Vital scarcely listened; he grew pale with pleasure.

"Rise, my wife! Monsieur is a man of science."

Madame Vital rose at her husband's gesture. Gazonal bowed to her.

"Shall I have the honor to cover your head?" said Vital, with joyful obsequiousness.

"At the same price as mine," interposed Bixiou.

"Of course, of course; I ask no other fee than to be quoted by you, messieurs-- Monsieur needs a picturesque hat, something in the style of Monsieur Lousteau's," he continued, looking at Gazonal with the eye of a master. "I will consider it."

"You give yourself a great deal of trouble," said Gazonal.

"Oh! for a few persons only; for those who know how to appreciate the value of the pains I bestow upon them. Now, take the aristocracy--there is but one man there who has truly comprehended the Hat; and that is the Prince de Bethune. How is it that men do not consider, as women do, that the hat is the first thing that strikes the eye? And why have they never thought of changing the present system, which is, let us say it frankly, ignoble? Yes, ignoble; and yet a Frenchman is, of all nationalities, the one most persistent in this folly! I know the difficulties of a change, messieurs. I don't speak of my own writings on the matter, which, as I think, approach it philosophically, but simply as a hatter. I have myself studied means to accentuate the infamous head-covering to which France is now enslaved until I succeed in overthrowing it.

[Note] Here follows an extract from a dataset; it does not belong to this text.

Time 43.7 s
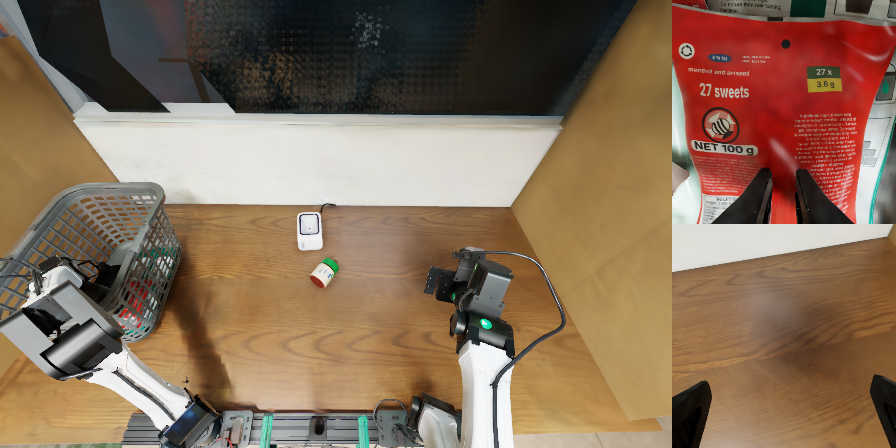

So saying he pointed to the hideous hat in vogue at the present day.

"Behold the enemy, messieurs," he continued. "How is it that the wittiest and most satirical people on earth will consent to wear upon their heads a bit of stove-pipe?--as one of our great writers has called it. Here are some of the infections I have been able to give to those atrocious lines," he added, pointing to a number of his creations. "But, although I am able to conform them to the character of each wearer--for, as you see, there are the hats of a doctor, a grocer, a dandy, an artist, a fat man, a thin man, and so forth--the style itself remains horrible. Seize, I beg of you, my whole thought--"

He took up a hat, low-crowned and wide-brimmed.

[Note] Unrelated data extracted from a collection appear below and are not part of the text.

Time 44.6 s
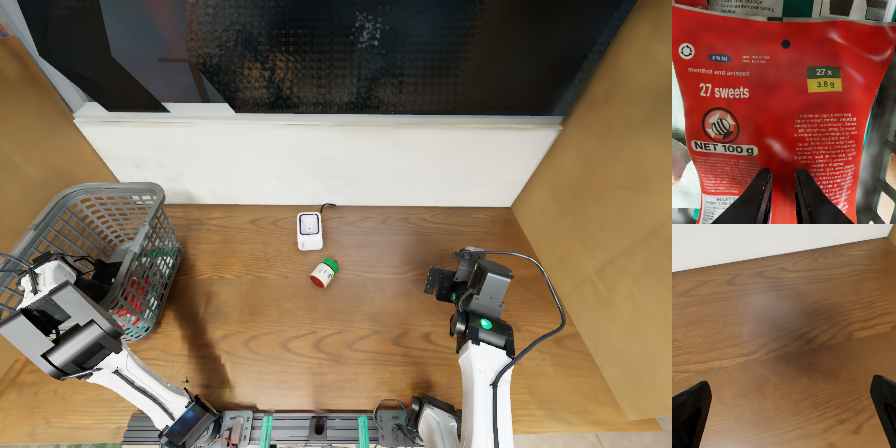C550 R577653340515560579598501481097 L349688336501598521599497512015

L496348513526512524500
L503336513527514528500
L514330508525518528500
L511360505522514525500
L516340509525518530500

"This," he continued, "is the old hat of Claude Vignon, a great critic, in the days when he was a free man and a free-liver. He has lately come round to the ministry; they've made him a professor, a librarian; he writes now for the Debats only; they've appointed him Master of Petitions with a salary of sixteen thousand francs; he earns four thousand more out of his paper, and he is decorated. Well, now see his new hat."

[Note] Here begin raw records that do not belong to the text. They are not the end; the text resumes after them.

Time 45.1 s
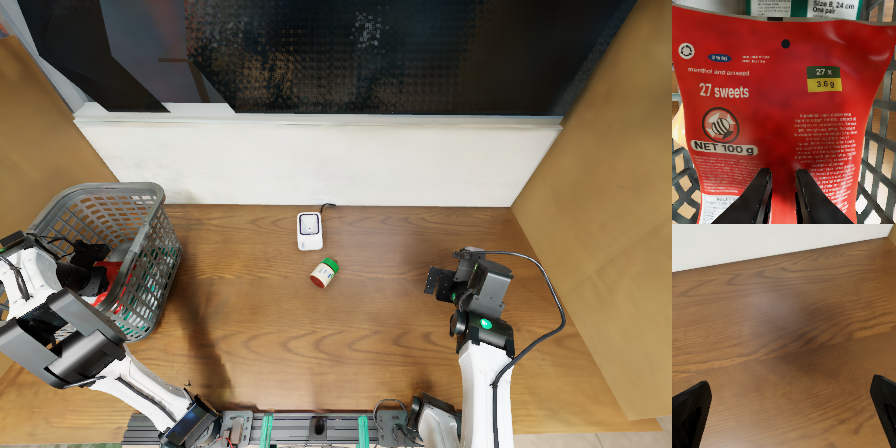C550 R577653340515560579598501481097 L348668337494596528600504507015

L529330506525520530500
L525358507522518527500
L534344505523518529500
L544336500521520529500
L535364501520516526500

And Vital showed them a hat of a form and design which was truly expressive of the juste-milieu.

"You ought to have made him a Punch and Judy hat!" cried Gazonal.

"You are a man of genius, Monsieur Vital," said Leon.

Vital bowed.

"Would you kindly tell me why the shops of your trade in Paris remain open late at night,--later than the cafes and the wineshops? That fact puzzles me very much," said Gazonal.

"In the first place, our shops are much finer when lighted up than they are in the daytime; next, where we sell ten hats in the daytime we sell fifty at night."

"Everything is queer in Paris," said Leon.

"Thanks to my efforts and my successes," said Vital, returning to the course of his self-laudation, "we are coming to hats with round headpieces. It is to that I tend!"

"What obstacle is there?" asked Gazonal.